Y ahí estaba Paco frente a un Lanusse ensimismado en su escritorio.
—Buen día, Cano. Recibí tu mensaje. Supongo que tienes algo para comentarme —le dijo el padre Rotger, yendo directamente al punto.
—Así es. En verdad, son dos las cosas que quiero decirte — le respondió Lanusse, mientras se ponía de pie y enfilaba hacia unos mullidos sillones.
La estampa del teniente coronel impresionaba. Alto, de contextura delgada pero erguida, las lustrosas botas que calzaba, más que resaltar la pertenencia al arma de caballería, videnciaban su sello aristocrático, heredado de una de las últimas familias de la oligarquía ganadera de las pampas argentinas.
Como era costumbre, el militar ordenó un té para su capellán y un café para él. Luego, comenzó a hablar con parquedad.
—Paco, tú sabes que entre tú y yo no hay secretos, salvo los que nos impone nuestra misión.
—Es cierto —respondió el padre Rotger con creciente curiosidad.
—Claro que tú conoces más de mí que yo de ti, porque eres mi confesor —acotó Lanusse con una leve sonrisa para distender el momento.
—A esta altura, creo que el que termina confesándose soy yo contigo —le retrucó Paco para expresarle que el sinceramiento era mutuo.
Lanusse levantó las cejas como admitiendo que tenía razón. Enseguida, retomó el tono serio y monocorde —Lo primero que tengo para decirte es muy reservado. Pero lo hago no sólo por la confianza que te tengo, sino también porque puedes sernos de utilidad. Creo que, ante esa eventualidad, es mejor que estés preparado.
—Gracias por la confianza —acotó Paco. Lanusse siguió adelante.
—Sabemos que habrá un alzamiento de militares que fueron desplazados, apoyados por algunos peronistas fanáticos —le dijo sin vueltas.
—Hace rato que corren esos rumores —reaccionó de inmediato el padre Rotger, con la intención de restar dramatismo a la información.
—Pero esta vez no son rumores. Es información veraz. La cosa va en serio. Es inminente. Te digo más: el Gobierno no piensa hacer nada para abortarla. La idea es acabar de una vez con los conspiradores, darles un buen escarmiento. Creemos que el movimiento será fácilmente aplastado. Es todo lo que puedo decirte.
—¡Dios!... ¿Hasta cuándo los enfrentamientos?

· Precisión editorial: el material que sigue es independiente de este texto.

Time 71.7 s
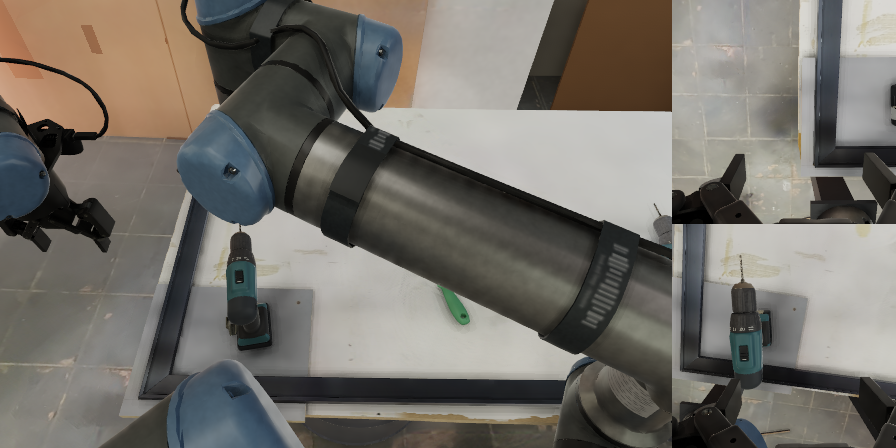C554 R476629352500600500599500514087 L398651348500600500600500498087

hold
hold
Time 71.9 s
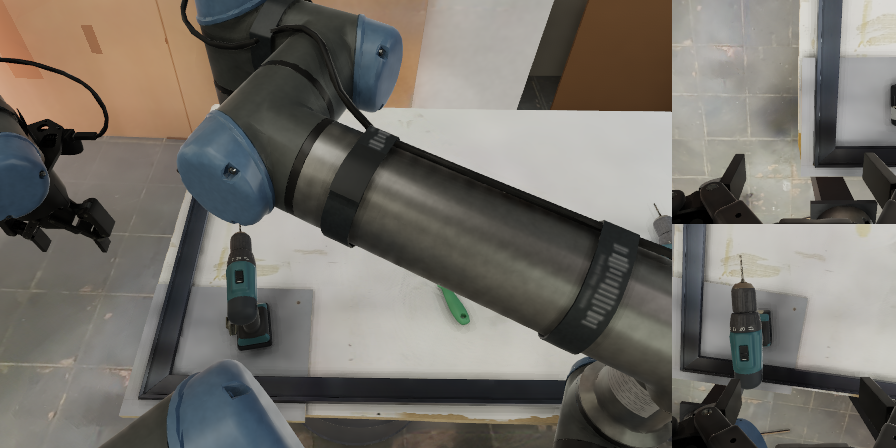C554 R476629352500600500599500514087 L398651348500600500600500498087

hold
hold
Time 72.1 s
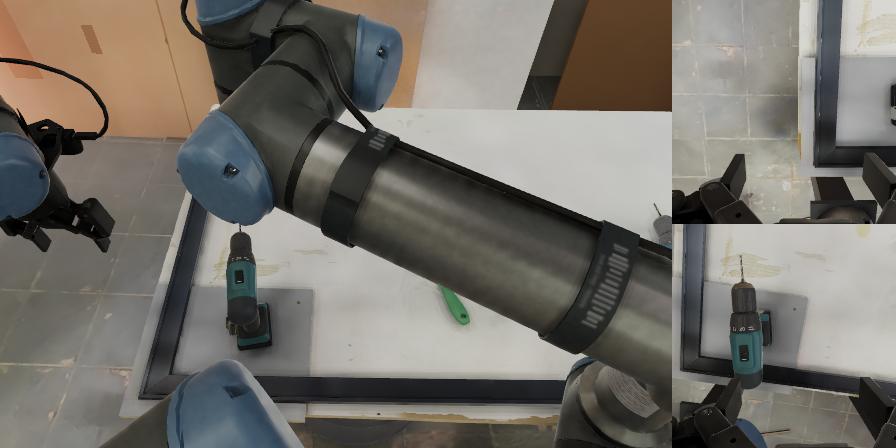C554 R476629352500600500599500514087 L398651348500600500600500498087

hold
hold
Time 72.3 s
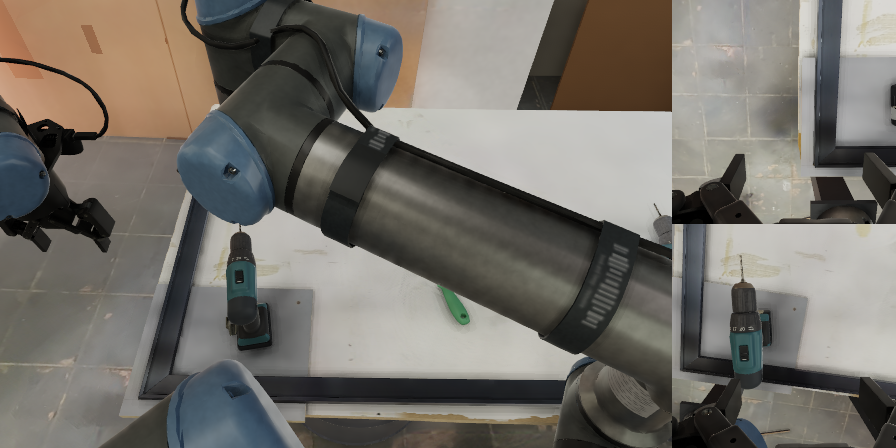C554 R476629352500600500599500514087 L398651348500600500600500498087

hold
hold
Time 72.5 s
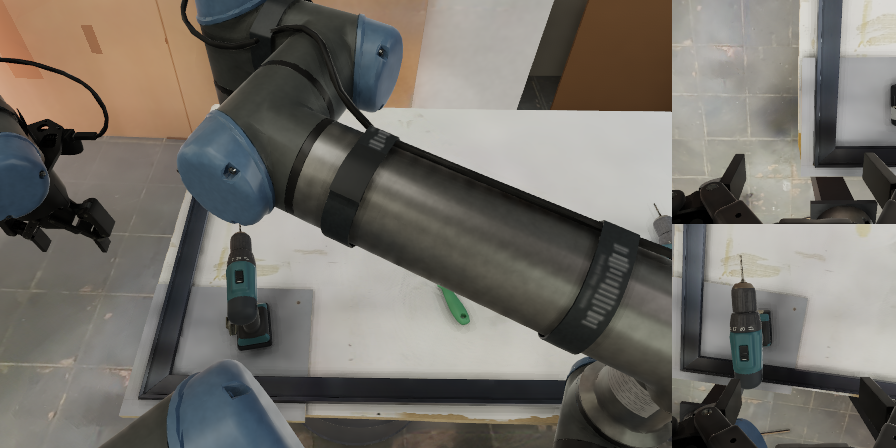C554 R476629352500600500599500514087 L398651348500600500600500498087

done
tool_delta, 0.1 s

La pregunta no encontró respuesta en su interlocutor, que pasó a señalarle el papel que podría llegar a jugar.
—Te decía que quería que lo supieras porque podemos necesitarte. La gente del regimiento te quiere y valora tus palabras.
Tal vez hagan falta.
—¿Pero entonces el levantamiento será grave?

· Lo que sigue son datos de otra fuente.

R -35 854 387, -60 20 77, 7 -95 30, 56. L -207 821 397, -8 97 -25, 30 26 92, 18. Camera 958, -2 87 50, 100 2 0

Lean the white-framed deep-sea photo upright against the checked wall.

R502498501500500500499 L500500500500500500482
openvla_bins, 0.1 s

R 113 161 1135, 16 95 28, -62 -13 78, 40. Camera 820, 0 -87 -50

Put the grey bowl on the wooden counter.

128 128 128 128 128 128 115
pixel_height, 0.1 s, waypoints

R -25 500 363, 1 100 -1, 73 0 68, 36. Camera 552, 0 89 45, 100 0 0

—No... para nada. Está muy focalizado. Casi te diría que son cuatro gatos locos, de no ser porque no me gusta subestimar al enemigo. Como te imaginarás, nuestro regimiento sólo se ocupará de reforzar la guardia del presidente y poco más.
—¿La vida del presidente está en peligro?
—Tampoco eso. Lo que no podemos descartar es un atentado contra el regimiento. O un intento de fuga de los detenidos, con ayuda de gente de afuera del cuartel. Aunque es poco probable.
—¿Tú crees que la destrucción del cadáver de Evita influyó en la decisión de los sediciosos? —le preguntó Paco con ostensible interés.
—Esa era la otra cuestión acerca de la cual quería hablarte: el cadáver de Evita no fue destruido.